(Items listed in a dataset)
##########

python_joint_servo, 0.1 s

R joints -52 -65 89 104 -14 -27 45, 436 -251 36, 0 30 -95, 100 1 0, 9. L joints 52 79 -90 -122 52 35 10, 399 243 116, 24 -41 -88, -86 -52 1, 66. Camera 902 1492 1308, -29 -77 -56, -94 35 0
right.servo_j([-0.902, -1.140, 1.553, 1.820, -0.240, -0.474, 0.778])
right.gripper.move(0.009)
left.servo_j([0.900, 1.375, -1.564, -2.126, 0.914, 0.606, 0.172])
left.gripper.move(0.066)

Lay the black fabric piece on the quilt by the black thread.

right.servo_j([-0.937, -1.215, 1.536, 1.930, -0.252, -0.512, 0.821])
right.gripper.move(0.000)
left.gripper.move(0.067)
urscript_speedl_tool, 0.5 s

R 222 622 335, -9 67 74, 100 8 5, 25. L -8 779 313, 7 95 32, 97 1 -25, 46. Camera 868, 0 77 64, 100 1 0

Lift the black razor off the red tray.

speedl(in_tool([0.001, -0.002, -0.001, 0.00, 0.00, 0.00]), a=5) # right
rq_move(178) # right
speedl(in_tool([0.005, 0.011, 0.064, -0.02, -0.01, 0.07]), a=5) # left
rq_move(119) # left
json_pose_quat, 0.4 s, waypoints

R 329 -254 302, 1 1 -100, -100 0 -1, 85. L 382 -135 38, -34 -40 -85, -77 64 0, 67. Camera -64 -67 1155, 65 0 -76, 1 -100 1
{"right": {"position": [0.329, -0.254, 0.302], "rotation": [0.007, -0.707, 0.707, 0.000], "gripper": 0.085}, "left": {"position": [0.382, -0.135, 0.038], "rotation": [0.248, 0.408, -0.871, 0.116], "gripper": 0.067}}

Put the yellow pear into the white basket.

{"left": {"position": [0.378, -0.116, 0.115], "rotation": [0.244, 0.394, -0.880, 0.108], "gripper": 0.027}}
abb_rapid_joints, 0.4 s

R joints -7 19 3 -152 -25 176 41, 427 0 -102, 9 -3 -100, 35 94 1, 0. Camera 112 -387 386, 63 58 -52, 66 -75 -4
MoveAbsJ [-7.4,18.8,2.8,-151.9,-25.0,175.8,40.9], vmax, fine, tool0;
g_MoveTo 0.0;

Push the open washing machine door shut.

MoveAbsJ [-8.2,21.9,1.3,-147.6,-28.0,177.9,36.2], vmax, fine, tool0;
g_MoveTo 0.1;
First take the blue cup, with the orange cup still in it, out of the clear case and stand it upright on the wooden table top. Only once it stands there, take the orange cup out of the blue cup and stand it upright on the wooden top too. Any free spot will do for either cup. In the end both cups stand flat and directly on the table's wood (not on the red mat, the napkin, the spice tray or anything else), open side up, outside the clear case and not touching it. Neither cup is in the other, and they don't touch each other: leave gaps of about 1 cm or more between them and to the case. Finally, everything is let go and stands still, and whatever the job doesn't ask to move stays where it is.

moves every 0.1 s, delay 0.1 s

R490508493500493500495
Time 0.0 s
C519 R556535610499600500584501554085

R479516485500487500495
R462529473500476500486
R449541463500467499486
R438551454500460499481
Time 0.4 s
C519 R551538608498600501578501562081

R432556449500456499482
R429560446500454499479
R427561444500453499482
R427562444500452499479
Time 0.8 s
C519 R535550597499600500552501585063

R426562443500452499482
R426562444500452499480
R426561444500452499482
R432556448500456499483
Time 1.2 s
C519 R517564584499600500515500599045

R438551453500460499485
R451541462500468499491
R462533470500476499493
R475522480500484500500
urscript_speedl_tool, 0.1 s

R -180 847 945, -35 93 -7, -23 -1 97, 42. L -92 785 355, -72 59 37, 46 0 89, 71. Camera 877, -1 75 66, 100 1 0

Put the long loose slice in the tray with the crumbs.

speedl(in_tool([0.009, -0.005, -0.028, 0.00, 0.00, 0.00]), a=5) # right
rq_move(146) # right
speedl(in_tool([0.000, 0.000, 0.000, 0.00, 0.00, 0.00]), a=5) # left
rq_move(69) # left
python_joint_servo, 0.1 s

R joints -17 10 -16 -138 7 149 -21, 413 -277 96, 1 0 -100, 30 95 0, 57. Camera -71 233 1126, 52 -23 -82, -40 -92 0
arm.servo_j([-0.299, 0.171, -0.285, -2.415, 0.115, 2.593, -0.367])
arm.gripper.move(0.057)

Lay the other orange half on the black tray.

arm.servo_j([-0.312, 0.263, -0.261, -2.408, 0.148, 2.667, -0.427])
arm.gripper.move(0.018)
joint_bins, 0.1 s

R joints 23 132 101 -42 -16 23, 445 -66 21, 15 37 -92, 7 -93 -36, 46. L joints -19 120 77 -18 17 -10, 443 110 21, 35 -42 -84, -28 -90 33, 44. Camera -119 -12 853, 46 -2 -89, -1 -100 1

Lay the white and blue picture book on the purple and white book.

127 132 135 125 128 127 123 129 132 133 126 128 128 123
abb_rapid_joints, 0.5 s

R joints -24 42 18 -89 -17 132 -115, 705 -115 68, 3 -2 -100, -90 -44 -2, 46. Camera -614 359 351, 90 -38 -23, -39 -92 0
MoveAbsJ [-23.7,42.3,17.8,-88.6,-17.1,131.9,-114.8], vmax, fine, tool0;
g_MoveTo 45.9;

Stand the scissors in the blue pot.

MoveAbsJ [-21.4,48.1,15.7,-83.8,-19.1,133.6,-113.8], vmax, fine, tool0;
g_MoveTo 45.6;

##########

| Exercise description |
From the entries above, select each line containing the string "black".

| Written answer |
Lay the black fabric piece on the quilt by the black thread.
Lift the black razor off the red tray.
Lay the other orange half on the black tray.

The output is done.